FIG. 4 is a diagram illustrating an example in which a request merge process is performed according to the algorithm of FIG. 3;

FIG. 5 is a diagram showing a data structure of an intermediate memory area for a certain server.

FIG. 6 is a diagram illustrating an algorithm of a task in a response transmission process prepared for each QoS class.

FIG. 7 is a diagram showing a configuration of a conventional client server system.

FIG. 8 is a diagram showing a configuration of a request message.
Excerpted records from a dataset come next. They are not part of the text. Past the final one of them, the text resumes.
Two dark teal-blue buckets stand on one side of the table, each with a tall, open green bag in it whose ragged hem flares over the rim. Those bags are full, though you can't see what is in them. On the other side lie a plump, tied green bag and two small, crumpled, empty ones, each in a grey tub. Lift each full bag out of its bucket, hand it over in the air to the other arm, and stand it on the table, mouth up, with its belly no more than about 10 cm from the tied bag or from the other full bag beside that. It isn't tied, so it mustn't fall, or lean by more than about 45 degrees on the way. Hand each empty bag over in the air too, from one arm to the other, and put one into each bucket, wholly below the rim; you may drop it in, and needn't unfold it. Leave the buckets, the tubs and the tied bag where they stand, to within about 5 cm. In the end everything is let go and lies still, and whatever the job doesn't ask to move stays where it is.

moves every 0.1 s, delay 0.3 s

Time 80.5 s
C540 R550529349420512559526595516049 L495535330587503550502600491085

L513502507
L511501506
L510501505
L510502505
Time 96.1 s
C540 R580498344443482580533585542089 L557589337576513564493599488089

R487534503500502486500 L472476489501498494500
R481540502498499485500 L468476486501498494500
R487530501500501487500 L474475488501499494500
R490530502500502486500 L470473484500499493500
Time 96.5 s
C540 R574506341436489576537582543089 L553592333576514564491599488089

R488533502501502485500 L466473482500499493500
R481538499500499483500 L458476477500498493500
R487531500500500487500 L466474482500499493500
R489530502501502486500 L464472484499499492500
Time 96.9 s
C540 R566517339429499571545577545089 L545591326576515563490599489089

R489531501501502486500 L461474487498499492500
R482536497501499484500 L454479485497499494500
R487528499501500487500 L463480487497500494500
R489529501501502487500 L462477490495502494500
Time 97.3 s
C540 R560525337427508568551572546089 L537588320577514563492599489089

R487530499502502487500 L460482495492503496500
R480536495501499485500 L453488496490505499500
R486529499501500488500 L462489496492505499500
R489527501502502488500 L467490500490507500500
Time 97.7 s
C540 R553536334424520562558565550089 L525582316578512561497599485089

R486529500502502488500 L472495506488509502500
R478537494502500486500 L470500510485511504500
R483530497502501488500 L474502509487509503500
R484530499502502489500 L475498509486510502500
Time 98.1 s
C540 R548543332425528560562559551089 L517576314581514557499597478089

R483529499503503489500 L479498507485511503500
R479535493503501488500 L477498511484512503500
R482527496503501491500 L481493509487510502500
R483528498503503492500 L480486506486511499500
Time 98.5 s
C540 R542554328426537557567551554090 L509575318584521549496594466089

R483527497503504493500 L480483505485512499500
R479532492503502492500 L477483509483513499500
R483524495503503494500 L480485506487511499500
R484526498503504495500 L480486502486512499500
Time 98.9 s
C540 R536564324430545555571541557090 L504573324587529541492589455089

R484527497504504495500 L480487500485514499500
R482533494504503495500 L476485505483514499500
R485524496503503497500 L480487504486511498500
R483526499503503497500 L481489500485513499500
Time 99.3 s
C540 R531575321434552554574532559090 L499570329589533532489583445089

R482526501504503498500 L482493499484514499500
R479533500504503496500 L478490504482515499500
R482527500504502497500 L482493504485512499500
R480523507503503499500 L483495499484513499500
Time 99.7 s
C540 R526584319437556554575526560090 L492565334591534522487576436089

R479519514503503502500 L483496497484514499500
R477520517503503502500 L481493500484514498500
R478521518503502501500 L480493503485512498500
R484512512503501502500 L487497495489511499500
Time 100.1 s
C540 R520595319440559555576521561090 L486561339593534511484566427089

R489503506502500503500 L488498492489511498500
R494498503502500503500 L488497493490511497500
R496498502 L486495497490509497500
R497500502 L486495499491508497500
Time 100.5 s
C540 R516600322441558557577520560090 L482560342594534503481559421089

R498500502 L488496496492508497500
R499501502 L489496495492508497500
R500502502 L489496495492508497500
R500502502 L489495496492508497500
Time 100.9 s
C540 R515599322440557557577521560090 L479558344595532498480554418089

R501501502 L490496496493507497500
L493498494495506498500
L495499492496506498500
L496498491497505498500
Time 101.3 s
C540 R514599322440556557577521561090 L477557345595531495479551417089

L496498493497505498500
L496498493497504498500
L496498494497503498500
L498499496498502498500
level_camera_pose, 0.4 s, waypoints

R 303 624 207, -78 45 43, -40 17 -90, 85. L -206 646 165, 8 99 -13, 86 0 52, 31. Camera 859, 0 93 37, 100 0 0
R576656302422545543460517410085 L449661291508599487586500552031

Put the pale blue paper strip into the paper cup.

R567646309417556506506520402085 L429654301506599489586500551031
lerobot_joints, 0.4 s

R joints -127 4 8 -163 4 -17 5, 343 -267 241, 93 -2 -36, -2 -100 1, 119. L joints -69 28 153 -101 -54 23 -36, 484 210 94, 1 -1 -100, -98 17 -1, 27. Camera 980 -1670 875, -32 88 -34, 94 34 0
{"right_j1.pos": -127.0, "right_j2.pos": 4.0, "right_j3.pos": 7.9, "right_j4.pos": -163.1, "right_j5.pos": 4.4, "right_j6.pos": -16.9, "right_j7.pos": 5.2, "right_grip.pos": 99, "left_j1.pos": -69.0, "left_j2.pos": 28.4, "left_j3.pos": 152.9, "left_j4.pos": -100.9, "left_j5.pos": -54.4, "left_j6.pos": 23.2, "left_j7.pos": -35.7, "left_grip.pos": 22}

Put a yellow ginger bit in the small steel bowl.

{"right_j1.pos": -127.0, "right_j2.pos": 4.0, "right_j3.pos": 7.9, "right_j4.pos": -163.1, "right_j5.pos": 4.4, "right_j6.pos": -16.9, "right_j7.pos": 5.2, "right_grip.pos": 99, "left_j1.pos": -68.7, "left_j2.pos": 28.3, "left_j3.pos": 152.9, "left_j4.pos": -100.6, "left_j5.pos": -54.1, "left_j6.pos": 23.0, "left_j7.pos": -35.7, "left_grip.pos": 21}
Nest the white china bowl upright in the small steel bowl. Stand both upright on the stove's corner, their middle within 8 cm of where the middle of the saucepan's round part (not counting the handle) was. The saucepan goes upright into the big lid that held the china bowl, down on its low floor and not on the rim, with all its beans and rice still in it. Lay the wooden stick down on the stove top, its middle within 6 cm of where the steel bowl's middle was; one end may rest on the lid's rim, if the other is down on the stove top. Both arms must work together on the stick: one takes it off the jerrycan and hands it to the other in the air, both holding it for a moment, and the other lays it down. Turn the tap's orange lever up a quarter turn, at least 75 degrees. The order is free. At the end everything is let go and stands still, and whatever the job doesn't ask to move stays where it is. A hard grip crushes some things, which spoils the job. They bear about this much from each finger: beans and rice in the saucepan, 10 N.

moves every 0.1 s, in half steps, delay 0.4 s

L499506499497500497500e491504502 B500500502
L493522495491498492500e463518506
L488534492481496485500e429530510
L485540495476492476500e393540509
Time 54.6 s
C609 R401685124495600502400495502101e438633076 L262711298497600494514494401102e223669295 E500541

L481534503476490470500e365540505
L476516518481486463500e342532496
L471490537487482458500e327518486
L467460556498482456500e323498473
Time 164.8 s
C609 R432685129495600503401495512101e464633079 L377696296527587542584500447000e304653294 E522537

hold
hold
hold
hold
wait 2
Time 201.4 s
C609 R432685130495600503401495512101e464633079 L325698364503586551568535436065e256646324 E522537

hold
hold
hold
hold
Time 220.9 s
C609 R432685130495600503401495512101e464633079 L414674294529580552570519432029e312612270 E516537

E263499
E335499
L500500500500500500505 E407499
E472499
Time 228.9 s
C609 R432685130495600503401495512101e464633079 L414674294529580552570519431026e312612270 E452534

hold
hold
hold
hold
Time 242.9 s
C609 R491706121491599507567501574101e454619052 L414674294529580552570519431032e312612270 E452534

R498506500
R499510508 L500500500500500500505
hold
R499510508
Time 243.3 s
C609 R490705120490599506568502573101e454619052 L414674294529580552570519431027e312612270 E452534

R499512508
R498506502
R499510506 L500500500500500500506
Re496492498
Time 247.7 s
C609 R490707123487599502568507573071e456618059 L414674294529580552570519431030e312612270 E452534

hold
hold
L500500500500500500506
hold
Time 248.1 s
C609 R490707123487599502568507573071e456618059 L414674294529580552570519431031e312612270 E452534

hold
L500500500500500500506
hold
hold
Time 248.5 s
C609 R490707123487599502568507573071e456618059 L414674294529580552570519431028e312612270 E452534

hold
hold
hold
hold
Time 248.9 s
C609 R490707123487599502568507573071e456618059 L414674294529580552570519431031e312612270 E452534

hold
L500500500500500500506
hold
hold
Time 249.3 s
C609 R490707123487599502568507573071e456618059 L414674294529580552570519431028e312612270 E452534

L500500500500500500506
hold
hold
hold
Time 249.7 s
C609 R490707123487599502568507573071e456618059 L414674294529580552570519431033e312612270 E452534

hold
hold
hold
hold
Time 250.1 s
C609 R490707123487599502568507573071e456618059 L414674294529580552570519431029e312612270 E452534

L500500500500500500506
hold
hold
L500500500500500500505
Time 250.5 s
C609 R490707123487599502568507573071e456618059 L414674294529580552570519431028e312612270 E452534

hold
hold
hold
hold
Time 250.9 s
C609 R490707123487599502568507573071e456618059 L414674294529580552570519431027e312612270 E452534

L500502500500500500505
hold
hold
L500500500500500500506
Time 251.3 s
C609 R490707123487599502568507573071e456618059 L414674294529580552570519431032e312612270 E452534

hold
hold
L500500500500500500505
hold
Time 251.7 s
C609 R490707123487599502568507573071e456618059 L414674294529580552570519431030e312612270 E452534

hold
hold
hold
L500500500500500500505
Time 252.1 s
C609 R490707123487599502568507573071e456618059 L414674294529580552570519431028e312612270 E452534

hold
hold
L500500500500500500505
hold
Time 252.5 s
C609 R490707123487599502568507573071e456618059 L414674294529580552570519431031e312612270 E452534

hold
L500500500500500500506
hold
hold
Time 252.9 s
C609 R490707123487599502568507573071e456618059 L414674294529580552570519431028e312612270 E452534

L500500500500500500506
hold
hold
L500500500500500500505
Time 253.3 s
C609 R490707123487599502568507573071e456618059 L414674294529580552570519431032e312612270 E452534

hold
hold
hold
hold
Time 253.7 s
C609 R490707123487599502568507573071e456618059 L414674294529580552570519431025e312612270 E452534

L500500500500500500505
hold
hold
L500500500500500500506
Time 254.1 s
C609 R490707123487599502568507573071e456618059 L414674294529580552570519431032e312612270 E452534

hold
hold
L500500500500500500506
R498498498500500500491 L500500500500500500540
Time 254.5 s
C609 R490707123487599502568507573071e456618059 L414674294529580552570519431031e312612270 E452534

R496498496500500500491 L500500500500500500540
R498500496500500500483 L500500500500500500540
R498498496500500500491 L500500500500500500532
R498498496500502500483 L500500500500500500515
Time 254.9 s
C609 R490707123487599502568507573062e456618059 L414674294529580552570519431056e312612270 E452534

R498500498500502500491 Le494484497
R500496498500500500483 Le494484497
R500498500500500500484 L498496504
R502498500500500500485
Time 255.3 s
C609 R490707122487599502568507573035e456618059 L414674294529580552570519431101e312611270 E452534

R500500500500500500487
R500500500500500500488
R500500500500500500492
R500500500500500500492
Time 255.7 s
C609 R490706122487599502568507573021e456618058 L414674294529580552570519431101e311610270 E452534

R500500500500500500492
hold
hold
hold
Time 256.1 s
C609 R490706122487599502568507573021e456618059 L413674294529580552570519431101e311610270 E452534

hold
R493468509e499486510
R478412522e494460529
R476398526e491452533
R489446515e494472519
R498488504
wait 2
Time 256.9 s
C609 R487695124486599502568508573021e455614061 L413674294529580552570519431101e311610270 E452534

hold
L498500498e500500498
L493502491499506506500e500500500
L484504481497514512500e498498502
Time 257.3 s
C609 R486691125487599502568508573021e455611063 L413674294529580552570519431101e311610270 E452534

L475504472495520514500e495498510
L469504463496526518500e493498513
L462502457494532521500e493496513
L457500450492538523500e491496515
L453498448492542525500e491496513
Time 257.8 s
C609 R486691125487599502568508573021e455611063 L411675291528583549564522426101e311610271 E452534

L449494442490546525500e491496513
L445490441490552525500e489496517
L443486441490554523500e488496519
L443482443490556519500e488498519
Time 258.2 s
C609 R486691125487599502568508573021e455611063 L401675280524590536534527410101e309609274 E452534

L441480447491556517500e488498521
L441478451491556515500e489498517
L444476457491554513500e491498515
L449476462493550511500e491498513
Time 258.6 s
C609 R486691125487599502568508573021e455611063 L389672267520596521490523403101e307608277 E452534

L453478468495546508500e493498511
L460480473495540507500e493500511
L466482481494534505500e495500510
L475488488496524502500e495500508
FIG. 9 is a diagram showing a configuration of a response message.

[Explanation of symbols]

1 request reception processing, 2 request merge processing, 3 request transmission processing, 4 request table, 5 response reception processing, 6 intermediate memory area, 7 response transmission processing, 10 exchangers.

Claims (2)

[Claims] 1. A client-server system having at least one server, a plurality of clients, and a network for connecting them and exchanging data, interposed between the clients and the server on the network, A data transfer request from a client is received in place of a requested server, transfer requests for the same data from a plurality of clients to the same server are sent together to a server, and response data from the server to the transfer request is sent to the server. A data transfer control system for a client-server system including an exchanger that receives and holds the response data and distributes the response data to each client. 2. Requests from the plurality of clients are
At the time of putting together, the communication quality required for the server to be received is set to the communication quality that satisfies all of the communication qualities requested by the plurality of clients, and the received response data from the server is sent to each client. 2. The data transfer control system for a client server system according to claim 1, wherein the data is distributed with the requested communication quality.